Select the correct answer from the list below:
A: Gradient = 2
B: Gradient = -3
C: Gradient = \dfrac{1}{2}
D: Gradient = -4
CORRECT ANSWER: A: Gradient = 2
WORKED SOLUTION:
Start by taking two points on the line. It doesn’t matter which two you choose, but it is usually easier to choose two that have whole number co-ordinates.
We then need to draw a right-angle triangle underneath our graph using the two points we have chosen.
The height of the triangle is the change in y and the length of the base is the change in x.
We now need to divide the change in y by the change in x.
\textrm{Gradient }=\dfrac{2}{1} = 2
Question 2
LEVEL 3
Calculate the gradient of the straight line drawn below.
Select the correct answer from the list below:
A: Gradient = 4
B: Gradient = \dfrac{2}{3}
C: Gradient = -3
D: Gradient = -\dfrac{2}{3}
CORRECT ANSWER: C: Gradient = -3
WORKED SOLUTION:
Start by taking two points on the line. It doesn’t matter which two you choose, but it is usually easier to choose two that have whole number coordinates.
We then need to draw a right-angle triangle underneath our graph using the two points we have chosen.
The height of the triangle is the change in y and the length of the base is the change in x.
We now need to divide the change in y by the change in x.
Note, the change in y is going to be negative because it is going down.

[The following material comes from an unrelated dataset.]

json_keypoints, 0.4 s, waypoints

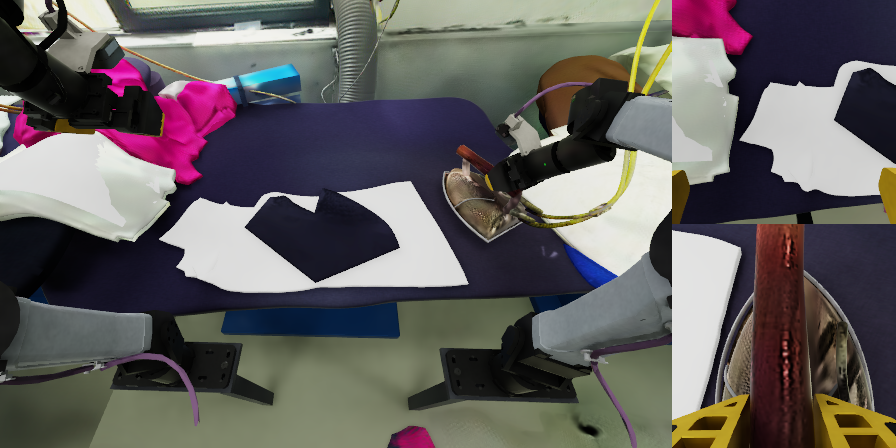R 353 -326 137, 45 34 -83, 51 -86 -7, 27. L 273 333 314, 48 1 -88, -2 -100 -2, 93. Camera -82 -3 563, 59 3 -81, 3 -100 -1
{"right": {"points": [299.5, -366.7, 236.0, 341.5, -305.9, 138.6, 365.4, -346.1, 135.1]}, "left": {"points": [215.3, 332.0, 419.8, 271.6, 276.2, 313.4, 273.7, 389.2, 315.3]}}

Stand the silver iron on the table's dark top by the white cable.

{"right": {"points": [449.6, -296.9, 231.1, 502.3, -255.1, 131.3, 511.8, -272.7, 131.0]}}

\textrm{Gradient }=\dfrac{-6}{2} = -3
Question 3
LEVEL 3
Calculate the gradient of the line drawn below.
Select the correct answer from the list below:
A: Gradient = \dfrac{2}{3}
B: Gradient = \dfrac{3}{2}
C: Gradient = -\dfrac{2}{3}
D: Gradient = -\dfrac{3}{2}
CORRECT ANSWER: A: Gradient = \dfrac{2}{3}
WORKED SOLUTION:
Start by taking two points on the line. It doesn’t matter which two you choose, but it is usually easier to choose two that have whole number coordinates.

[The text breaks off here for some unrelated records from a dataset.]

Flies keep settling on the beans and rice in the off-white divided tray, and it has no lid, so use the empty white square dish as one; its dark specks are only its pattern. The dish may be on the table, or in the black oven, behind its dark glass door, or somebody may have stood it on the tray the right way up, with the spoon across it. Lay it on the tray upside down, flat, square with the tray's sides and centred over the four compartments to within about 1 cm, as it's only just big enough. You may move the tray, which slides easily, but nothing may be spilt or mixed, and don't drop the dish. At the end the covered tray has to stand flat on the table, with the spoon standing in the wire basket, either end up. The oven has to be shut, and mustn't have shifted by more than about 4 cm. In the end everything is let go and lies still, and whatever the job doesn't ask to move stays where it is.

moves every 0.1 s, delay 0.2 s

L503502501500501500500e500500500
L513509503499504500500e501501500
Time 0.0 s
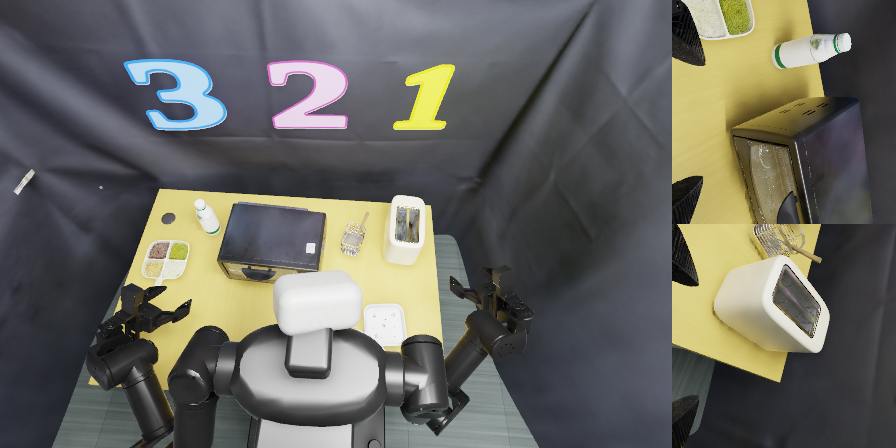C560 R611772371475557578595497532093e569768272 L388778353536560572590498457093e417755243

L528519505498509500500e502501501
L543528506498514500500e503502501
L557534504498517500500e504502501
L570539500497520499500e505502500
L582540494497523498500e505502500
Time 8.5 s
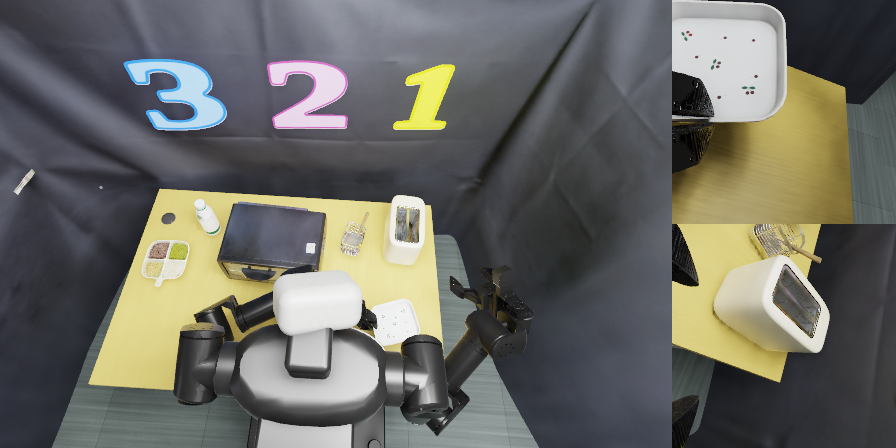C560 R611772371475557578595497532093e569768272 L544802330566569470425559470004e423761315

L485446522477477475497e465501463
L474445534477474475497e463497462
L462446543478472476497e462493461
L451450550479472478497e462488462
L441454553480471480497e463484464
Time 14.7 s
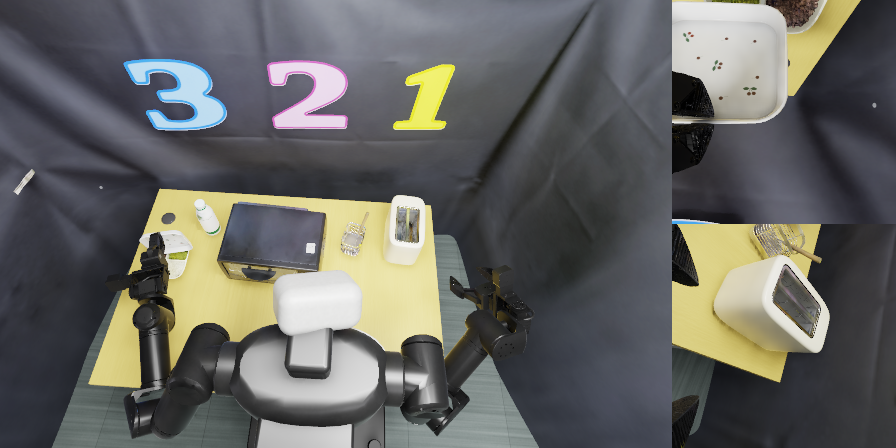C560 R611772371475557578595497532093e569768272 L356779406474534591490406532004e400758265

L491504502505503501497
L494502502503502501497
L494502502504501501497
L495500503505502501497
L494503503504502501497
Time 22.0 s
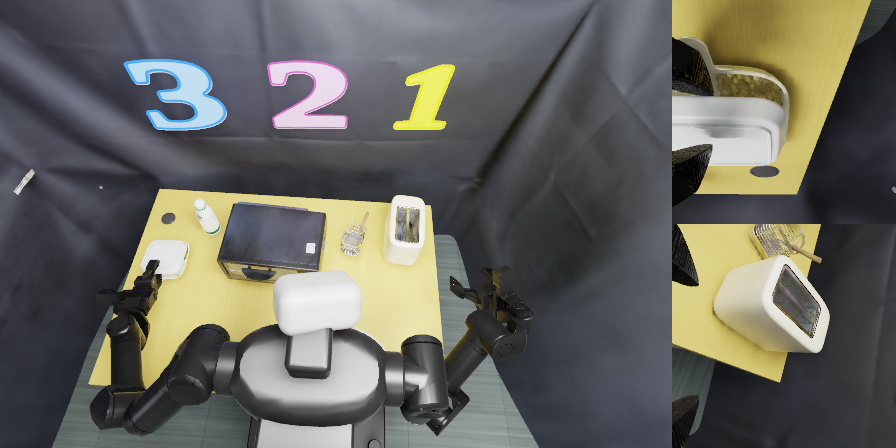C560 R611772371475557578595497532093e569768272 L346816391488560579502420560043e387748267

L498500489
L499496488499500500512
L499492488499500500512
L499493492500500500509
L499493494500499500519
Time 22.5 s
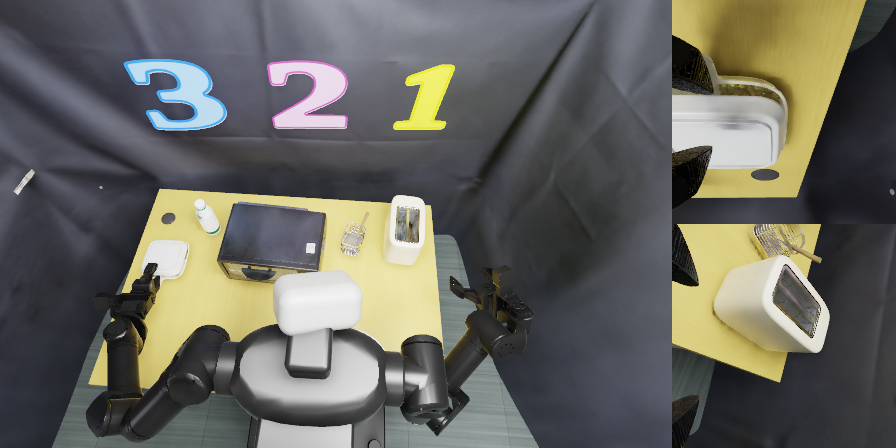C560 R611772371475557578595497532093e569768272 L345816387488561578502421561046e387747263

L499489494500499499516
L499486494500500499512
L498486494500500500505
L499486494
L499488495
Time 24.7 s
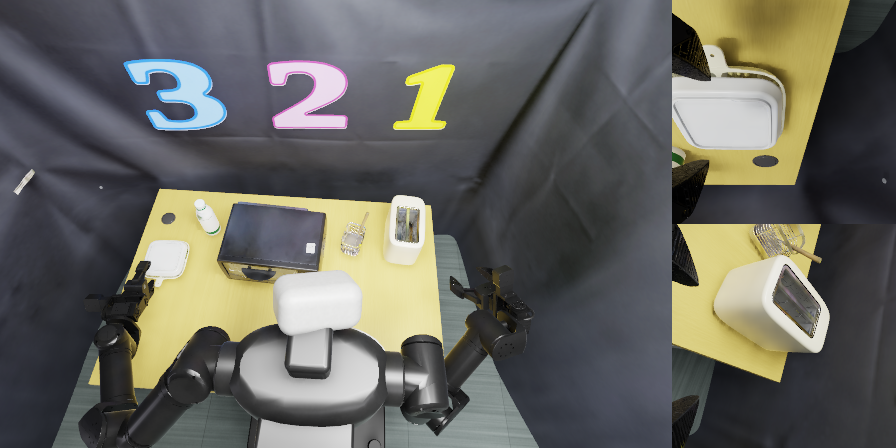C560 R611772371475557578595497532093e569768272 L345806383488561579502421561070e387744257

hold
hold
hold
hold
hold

We then need to draw a right-angle triangle underneath our graph using the two points we have chosen.
The height of the triangle is the change in y and the length of the base is the change in x.
We now need to divide the change in y by the change in x.

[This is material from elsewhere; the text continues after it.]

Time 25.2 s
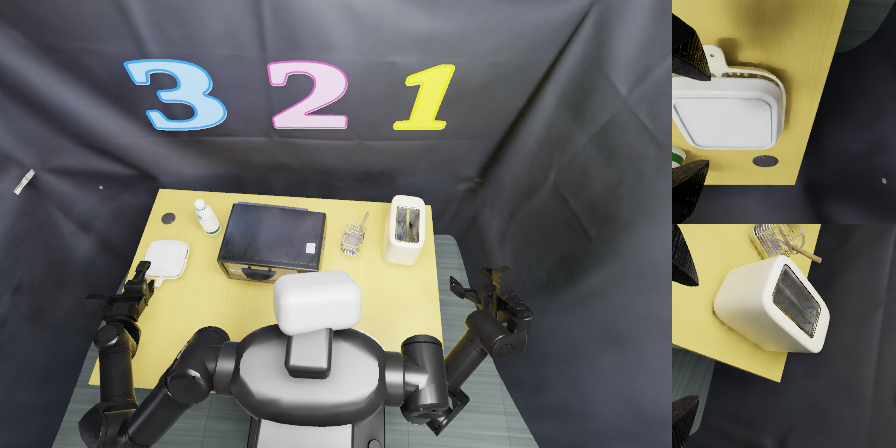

\textrm{Gradient }=\dfrac{2}{3}
Question 4
LEVEL 3
Find the gradient of the line that passes through point A (-1,5) and point B (8, 3).
Select the correct answer from the list below:
A: Gradient = -\dfrac{9}{2}
B: Gradient = -\dfrac{2}{9}
C: Gradient = \dfrac{9}{2}
D: Gradient = \dfrac{2}{9}
CORRECT ANSWER: B: Gradient = -\dfrac{2}{9}
WORKED SOLUTION:
To find the gradient, we’ll subtract the x and y values of one coordinate from the x and y values of the other, and divide the difference in the y values by the difference in the x values:
B-A
\textrm{Gradient }= \dfrac{3-5}{8-(-1)}=\dfrac{-2}{8+1}=\dfrac{-2}{9}=-\dfrac{2}{9}
Or alternatively,
A-B
\textrm{Gradient }= \dfrac{5-3}{-1-8}=\dfrac{2}{-9}=-\dfrac{2}{9}
Question 5
LEVEL 3
Find the gradient of the line that passes through point A (12,13) and point B (7, 7) .
Select the correct answer from the list below:
A: Gradient = -\dfrac{5}{6}
B: Gradient = -\dfrac{6}{5}
C: Gradient = \dfrac{5}{6}
D: Gradient = \dfrac{6}{5}
CORRECT ANSWER: D: Gradient = \dfrac{6}{5}
WORKED SOLUTION:
To find the gradient, we’ll subtract the x and y values of one coordinate from the x and y values of the other, and divide the difference in the y values by the difference in the x values:
B-A
\textrm{Gradient }= \dfrac{7-13}{7-12}=\dfrac{-6}{-5}=\dfrac{6}{5}
A-B
\textrm{Gradient }= \dfrac{13-7}{12-7}=\dfrac{6}{5}